Armenia and Azerbaijan, the two former Soviet republics in the Caucasus, fought two wars, the first in the early 1990s and the second in 2020.
Fresh clashes erupted at the border between Armenia and Azerbaijan on Friday, for the second day in a row, causing tension and threatening talks scheduled for this weekend between the leaders of the two countries located in the Caucasus.
And the Armenian Ministry of Defense announced, in a statement, that the Azerbaijani armed forces “targeted with heavy weapons Armenian positions near the village of Kot” in the border region of Ggarkonik.
The ministry had confirmed earlier that the Azerbaijani army “violated the ceasefire towards Sotak (Armenian border town) using drones.”
It added that “two soldiers of the Armenian armed forces were wounded”, one of whom was in critical condition.
Azerbaijani response
For its part, the Azerbaijani Ministry of Defense accused the Armenian forces of having “opened fire with mortars on Azerbaijani positions” at the border between the two countries.

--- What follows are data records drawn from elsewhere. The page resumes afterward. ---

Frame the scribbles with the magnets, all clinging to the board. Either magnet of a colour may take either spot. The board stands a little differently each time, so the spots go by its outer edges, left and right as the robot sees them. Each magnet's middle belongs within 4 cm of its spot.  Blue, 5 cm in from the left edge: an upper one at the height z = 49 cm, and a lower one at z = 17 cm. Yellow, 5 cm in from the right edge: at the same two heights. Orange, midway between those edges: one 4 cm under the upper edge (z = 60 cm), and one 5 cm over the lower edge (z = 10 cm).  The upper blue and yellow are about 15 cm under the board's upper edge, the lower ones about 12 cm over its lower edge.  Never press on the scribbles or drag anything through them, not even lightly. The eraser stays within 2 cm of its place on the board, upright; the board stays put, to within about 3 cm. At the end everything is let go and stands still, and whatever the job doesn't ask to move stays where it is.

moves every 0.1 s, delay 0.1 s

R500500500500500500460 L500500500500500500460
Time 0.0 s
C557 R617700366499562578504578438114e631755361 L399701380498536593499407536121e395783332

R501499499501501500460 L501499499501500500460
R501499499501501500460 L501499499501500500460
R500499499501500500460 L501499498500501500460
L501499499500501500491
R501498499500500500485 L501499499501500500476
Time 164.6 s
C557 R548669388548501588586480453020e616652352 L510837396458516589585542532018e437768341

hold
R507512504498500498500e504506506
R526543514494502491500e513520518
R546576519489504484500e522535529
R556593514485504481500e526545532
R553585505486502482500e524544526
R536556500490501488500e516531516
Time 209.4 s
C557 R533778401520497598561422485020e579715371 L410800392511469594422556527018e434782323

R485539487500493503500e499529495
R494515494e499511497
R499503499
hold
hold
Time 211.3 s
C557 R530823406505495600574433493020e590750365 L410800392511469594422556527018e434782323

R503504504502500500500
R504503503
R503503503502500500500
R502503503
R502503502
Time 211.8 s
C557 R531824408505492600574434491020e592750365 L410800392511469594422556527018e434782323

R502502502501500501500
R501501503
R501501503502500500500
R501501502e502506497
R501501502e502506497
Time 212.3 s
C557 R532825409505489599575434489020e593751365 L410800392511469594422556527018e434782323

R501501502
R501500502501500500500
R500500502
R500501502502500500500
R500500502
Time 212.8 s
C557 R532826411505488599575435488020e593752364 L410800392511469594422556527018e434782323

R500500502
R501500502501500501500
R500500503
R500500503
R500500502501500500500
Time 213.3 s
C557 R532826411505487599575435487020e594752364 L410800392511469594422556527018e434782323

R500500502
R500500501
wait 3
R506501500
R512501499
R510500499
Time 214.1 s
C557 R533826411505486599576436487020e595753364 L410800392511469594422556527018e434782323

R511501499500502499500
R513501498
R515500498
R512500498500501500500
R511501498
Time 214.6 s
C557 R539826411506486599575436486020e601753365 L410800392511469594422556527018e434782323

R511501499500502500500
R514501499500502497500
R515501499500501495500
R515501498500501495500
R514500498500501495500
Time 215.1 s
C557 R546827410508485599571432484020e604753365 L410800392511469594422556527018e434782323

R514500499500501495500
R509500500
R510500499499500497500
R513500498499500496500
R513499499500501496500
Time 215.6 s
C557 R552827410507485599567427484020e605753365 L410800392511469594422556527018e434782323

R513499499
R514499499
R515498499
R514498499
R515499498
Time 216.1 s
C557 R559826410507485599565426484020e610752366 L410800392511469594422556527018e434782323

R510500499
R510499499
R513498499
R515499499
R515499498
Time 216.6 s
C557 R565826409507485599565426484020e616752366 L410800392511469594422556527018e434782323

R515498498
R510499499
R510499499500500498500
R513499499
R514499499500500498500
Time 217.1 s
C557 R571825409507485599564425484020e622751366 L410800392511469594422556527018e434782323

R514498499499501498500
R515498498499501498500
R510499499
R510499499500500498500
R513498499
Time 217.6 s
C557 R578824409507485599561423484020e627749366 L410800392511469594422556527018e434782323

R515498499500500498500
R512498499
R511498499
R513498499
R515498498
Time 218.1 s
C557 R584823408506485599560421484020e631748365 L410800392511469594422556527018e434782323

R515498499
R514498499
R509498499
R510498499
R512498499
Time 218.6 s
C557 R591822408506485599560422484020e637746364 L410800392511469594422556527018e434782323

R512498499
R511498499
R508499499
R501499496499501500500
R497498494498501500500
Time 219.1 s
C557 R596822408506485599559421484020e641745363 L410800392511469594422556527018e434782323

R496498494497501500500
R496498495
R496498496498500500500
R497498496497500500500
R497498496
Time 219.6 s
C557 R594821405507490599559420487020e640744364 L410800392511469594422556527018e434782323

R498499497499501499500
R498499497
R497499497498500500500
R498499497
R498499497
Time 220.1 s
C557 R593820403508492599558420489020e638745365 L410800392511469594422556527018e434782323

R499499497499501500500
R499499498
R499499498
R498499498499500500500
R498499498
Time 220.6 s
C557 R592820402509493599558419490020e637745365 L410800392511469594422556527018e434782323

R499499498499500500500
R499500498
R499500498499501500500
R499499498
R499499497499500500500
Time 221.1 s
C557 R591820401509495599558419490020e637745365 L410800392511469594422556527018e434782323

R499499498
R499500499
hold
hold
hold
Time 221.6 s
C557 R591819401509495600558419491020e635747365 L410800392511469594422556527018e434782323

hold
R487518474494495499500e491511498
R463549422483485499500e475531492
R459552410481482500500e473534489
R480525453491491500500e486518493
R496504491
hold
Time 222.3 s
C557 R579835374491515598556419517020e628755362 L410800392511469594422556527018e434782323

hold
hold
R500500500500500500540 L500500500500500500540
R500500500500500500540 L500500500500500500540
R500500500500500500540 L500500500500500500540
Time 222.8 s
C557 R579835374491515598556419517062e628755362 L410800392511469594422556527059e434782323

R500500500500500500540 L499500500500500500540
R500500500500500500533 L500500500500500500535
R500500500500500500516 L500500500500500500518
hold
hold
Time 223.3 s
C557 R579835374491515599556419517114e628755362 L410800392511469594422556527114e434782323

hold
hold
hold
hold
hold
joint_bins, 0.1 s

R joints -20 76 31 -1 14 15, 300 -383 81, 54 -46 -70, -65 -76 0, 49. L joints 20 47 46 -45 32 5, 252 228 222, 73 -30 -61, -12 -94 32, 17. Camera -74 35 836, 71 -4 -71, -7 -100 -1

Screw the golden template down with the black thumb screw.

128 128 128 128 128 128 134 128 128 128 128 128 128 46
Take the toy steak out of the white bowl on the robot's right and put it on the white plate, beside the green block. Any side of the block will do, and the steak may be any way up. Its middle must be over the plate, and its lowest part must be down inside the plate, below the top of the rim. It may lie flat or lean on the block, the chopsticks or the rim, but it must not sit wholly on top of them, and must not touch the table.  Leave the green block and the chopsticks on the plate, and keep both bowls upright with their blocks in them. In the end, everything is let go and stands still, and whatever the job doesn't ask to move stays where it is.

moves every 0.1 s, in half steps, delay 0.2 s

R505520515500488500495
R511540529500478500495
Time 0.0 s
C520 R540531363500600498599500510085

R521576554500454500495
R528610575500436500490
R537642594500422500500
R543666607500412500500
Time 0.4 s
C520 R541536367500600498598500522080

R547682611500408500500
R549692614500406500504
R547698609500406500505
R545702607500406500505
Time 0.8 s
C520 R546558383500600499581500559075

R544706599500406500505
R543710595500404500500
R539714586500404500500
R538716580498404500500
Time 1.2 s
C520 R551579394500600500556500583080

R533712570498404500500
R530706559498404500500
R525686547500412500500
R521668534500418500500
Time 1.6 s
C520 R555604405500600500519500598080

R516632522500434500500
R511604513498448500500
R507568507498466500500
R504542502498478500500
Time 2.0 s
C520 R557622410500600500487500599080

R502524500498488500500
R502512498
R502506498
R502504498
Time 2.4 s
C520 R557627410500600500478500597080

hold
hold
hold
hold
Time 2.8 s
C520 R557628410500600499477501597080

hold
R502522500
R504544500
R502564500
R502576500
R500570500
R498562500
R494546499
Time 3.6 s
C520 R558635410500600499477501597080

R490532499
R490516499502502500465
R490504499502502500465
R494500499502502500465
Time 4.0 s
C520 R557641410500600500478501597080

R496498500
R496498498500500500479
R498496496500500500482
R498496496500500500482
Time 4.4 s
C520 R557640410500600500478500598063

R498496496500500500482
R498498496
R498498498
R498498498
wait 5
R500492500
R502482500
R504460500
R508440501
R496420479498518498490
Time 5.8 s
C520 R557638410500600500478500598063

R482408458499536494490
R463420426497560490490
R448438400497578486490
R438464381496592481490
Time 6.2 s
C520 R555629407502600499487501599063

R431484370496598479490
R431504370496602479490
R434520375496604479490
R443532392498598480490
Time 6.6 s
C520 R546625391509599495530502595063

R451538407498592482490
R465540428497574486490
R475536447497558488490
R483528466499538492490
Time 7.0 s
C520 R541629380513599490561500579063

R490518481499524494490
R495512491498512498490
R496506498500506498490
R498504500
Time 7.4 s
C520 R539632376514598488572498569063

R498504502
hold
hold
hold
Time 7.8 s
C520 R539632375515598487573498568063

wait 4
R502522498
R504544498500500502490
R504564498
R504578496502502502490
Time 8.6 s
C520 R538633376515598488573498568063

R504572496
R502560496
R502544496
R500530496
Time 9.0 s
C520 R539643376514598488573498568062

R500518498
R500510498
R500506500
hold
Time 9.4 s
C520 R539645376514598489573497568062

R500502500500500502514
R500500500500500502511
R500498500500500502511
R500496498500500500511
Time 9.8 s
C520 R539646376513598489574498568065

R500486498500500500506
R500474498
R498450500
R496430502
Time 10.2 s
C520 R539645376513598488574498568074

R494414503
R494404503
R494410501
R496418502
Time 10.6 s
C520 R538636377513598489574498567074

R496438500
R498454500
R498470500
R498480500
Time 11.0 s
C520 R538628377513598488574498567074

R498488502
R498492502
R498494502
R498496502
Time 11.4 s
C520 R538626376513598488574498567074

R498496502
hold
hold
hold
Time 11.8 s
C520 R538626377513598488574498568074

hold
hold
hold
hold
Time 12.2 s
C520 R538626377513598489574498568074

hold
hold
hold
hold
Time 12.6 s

An Azerbaijani soldier was killed Thursday and four Armenian soldiers were wounded in clashes at the border between Armenia and Azerbaijan, who have been fighting over control of the Nagorno-Karabakh region for three decades.
The clashes come ahead of a meeting between Armenian Prime Minister Nikol Pashinyan and Azerbaijani President Ilham Aliyev in Brussels on Sunday for talks sponsored by the European Union.
Pashinyan accused Azerbaijan Thursday of seeking to “undermine the talks” scheduled in Brussels, stressing that there is a “very little” chance of reaching a peace agreement with Aliyev during this meeting.
He explained that the draft agreement “is still in a preliminary stage and it is too early to talk about the possibility of signing it.”
In early May, Washington hosted four days of intensive talks between two delegations from the two countries.
Armenia and Azerbaijan, the two former Soviet republics in the Caucasus, fought two wars, the first in the early 1990s and the second in 2020, with the aim of controlling the Nagorno-Karabakh region, which is inhabited by an Armenian majority and unilaterally separated from Azerbaijan three decades ago.
After a lightning war in which Baku seized lands in the Nagorno-Karabakh region in the fall of 2020, Baku and Yerevan signed a ceasefire mediated by Moscow.
Since then, Russian soldiers have been deployed to supervise compliance with the ceasefire in Nagorno-Karabakh, but Armenia has been complaining for months about their ineffectiveness.